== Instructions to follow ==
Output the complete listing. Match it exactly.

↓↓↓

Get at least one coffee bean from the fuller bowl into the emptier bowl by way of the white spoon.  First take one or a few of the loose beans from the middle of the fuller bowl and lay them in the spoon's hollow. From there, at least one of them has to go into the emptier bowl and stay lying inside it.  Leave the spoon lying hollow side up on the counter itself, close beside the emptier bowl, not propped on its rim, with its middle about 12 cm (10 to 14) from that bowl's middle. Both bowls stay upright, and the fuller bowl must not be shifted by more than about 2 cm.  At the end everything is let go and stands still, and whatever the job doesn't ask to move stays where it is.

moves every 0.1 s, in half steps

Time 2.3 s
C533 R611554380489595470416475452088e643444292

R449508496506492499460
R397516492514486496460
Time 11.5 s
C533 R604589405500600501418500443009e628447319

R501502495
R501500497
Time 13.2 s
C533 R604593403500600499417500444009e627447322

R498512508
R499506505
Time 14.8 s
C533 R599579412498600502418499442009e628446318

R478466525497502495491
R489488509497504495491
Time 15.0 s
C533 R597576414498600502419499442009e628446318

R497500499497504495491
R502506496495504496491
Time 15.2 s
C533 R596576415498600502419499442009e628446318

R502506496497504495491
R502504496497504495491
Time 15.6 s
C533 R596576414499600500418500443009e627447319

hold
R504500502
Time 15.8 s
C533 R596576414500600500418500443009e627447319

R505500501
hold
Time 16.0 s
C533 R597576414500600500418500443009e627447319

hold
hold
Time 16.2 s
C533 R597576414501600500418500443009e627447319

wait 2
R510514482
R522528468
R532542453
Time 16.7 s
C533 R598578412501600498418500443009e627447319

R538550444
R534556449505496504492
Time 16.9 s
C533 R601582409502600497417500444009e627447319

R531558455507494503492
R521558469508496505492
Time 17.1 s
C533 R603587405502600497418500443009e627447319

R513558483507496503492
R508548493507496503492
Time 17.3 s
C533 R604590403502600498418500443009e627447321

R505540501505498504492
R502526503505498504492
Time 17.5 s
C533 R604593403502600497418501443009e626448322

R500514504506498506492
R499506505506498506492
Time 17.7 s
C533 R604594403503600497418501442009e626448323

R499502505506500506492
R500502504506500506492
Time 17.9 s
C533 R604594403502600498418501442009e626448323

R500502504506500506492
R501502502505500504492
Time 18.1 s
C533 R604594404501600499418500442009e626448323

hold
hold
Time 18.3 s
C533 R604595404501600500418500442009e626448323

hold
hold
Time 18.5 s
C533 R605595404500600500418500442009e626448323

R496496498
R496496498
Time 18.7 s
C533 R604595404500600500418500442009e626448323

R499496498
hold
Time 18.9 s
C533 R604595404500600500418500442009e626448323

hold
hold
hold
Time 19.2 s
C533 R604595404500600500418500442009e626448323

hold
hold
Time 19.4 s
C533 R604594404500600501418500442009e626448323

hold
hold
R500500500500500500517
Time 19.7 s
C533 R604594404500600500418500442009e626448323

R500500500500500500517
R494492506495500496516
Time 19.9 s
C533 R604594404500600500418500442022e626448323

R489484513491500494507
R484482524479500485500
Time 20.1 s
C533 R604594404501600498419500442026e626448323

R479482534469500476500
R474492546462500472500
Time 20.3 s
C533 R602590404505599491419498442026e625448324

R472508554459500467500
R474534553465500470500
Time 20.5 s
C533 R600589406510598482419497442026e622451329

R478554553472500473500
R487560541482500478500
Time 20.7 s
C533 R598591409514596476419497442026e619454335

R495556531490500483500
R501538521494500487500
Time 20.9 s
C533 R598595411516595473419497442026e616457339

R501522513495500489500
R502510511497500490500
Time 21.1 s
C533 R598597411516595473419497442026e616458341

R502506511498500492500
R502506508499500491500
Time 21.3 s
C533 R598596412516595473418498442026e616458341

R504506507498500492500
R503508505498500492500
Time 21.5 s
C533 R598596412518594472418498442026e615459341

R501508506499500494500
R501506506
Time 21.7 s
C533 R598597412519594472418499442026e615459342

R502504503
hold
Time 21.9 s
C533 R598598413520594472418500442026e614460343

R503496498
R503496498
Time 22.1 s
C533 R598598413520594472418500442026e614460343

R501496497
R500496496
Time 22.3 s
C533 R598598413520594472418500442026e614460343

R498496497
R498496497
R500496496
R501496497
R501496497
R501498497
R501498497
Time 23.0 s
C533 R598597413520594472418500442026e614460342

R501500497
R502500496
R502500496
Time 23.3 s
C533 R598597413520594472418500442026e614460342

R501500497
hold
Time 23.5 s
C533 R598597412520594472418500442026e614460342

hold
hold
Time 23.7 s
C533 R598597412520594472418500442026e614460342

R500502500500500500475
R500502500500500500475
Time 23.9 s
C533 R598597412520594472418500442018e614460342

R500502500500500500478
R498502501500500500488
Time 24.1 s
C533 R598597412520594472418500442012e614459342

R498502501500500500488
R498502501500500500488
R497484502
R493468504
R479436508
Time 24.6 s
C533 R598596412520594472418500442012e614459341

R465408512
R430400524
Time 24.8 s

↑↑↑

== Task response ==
Get at least one coffee bean from the fuller bowl into the emptier bowl by way of the white spoon.  First take one or a few of the loose beans from the middle of the fuller bowl and lay them in the spoon's hollow. From there, at least one of them has to go into the emptier bowl and stay lying inside it.  Leave the spoon lying hollow side up on the counter itself, close beside the emptier bowl, not propped on its rim, with its middle about 12 cm (10 to 14) from that bowl's middle. Both bowls stay upright, and the fuller bowl must not be shifted by more than about 2 cm.  At the end everything is let go and stands still, and whatever the job doesn't ask to move stays where it is.

moves every 0.1 s, in half steps

Time 2.3 s
C533 R611554380489595470416475452088e643444292

R449508496506492499460
R397516492514486496460
Time 11.5 s
C533 R604589405500600501418500443009e628447319

R501502495
R501500497
Time 13.2 s
C533 R604593403500600499417500444009e627447322

R498512508
R499506505
Time 14.8 s
C533 R599579412498600502418499442009e628446318

R478466525497502495491
R489488509497504495491
Time 15.0 s
C533 R597576414498600502419499442009e628446318

R497500499497504495491
R502506496495504496491
Time 15.2 s
C533 R596576415498600502419499442009e628446318

R502506496497504495491
R502504496497504495491
Time 15.6 s
C533 R596576414499600500418500443009e627447319

hold
R504500502
Time 15.8 s
C533 R596576414500600500418500443009e627447319

R505500501
hold
Time 16.0 s
C533 R597576414500600500418500443009e627447319

hold
hold
Time 16.2 s
C533 R597576414501600500418500443009e627447319

wait 2
R510514482
R522528468
R532542453
Time 16.7 s
C533 R598578412501600498418500443009e627447319

R538550444
R534556449505496504492
Time 16.9 s
C533 R601582409502600497417500444009e627447319

R531558455507494503492
R521558469508496505492
Time 17.1 s
C533 R603587405502600497418500443009e627447319

R513558483507496503492
R508548493507496503492
Time 17.3 s
C533 R604590403502600498418500443009e627447321

R505540501505498504492
R502526503505498504492
Time 17.5 s
C533 R604593403502600497418501443009e626448322

R500514504506498506492
R499506505506498506492
Time 17.7 s
C533 R604594403503600497418501442009e626448323

R499502505506500506492
R500502504506500506492
Time 17.9 s
C533 R604594403502600498418501442009e626448323

R500502504506500506492
R501502502505500504492
Time 18.1 s
C533 R604594404501600499418500442009e626448323

hold
hold
Time 18.3 s
C533 R604595404501600500418500442009e626448323

hold
hold
Time 18.5 s
C533 R605595404500600500418500442009e626448323

R496496498
R496496498
Time 18.7 s
C533 R604595404500600500418500442009e626448323

R499496498
hold
Time 18.9 s
C533 R604595404500600500418500442009e626448323

hold
hold
hold
Time 19.2 s
C533 R604595404500600500418500442009e626448323

hold
hold
Time 19.4 s
C533 R604594404500600501418500442009e626448323

hold
hold
R500500500500500500517
Time 19.7 s
C533 R604594404500600500418500442009e626448323

R500500500500500500517
R494492506495500496516
Time 19.9 s
C533 R604594404500600500418500442022e626448323

R489484513491500494507
R484482524479500485500
Time 20.1 s
C533 R604594404501600498419500442026e626448323

R479482534469500476500
R474492546462500472500
Time 20.3 s
C533 R602590404505599491419498442026e625448324

R472508554459500467500
R474534553465500470500
Time 20.5 s
C533 R600589406510598482419497442026e622451329

R478554553472500473500
R487560541482500478500
Time 20.7 s
C533 R598591409514596476419497442026e619454335

R495556531490500483500
R501538521494500487500
Time 20.9 s
C533 R598595411516595473419497442026e616457339

R501522513495500489500
R502510511497500490500
Time 21.1 s
C533 R598597411516595473419497442026e616458341

R502506511498500492500
R502506508499500491500
Time 21.3 s
C533 R598596412516595473418498442026e616458341

R504506507498500492500
R503508505498500492500
Time 21.5 s
C533 R598596412518594472418498442026e615459341

R501508506499500494500
R501506506
Time 21.7 s
C533 R598597412519594472418499442026e615459342

R502504503
hold
Time 21.9 s
C533 R598598413520594472418500442026e614460343

R503496498
R503496498
Time 22.1 s
C533 R598598413520594472418500442026e614460343

R501496497
R500496496
Time 22.3 s
C533 R598598413520594472418500442026e614460343

R498496497
R498496497
R500496496
R501496497
R501496497
R501498497
R501498497
Time 23.0 s
C533 R598597413520594472418500442026e614460342

R501500497
R502500496
R502500496
Time 23.3 s
C533 R598597413520594472418500442026e614460342

R501500497
hold
Time 23.5 s
C533 R598597412520594472418500442026e614460342

hold
hold
Time 23.7 s
C533 R598597412520594472418500442026e614460342

R500502500500500500475
R500502500500500500475
Time 23.9 s
C533 R598597412520594472418500442018e614460342

R500502500500500500478
R498502501500500500488
Time 24.1 s
C533 R598597412520594472418500442012e614459342

R498502501500500500488
R498502501500500500488
R497484502
R493468504
R479436508
Time 24.6 s
C533 R598596412520594472418500442012e614459341

R465408512
R430400524
Time 24.8 s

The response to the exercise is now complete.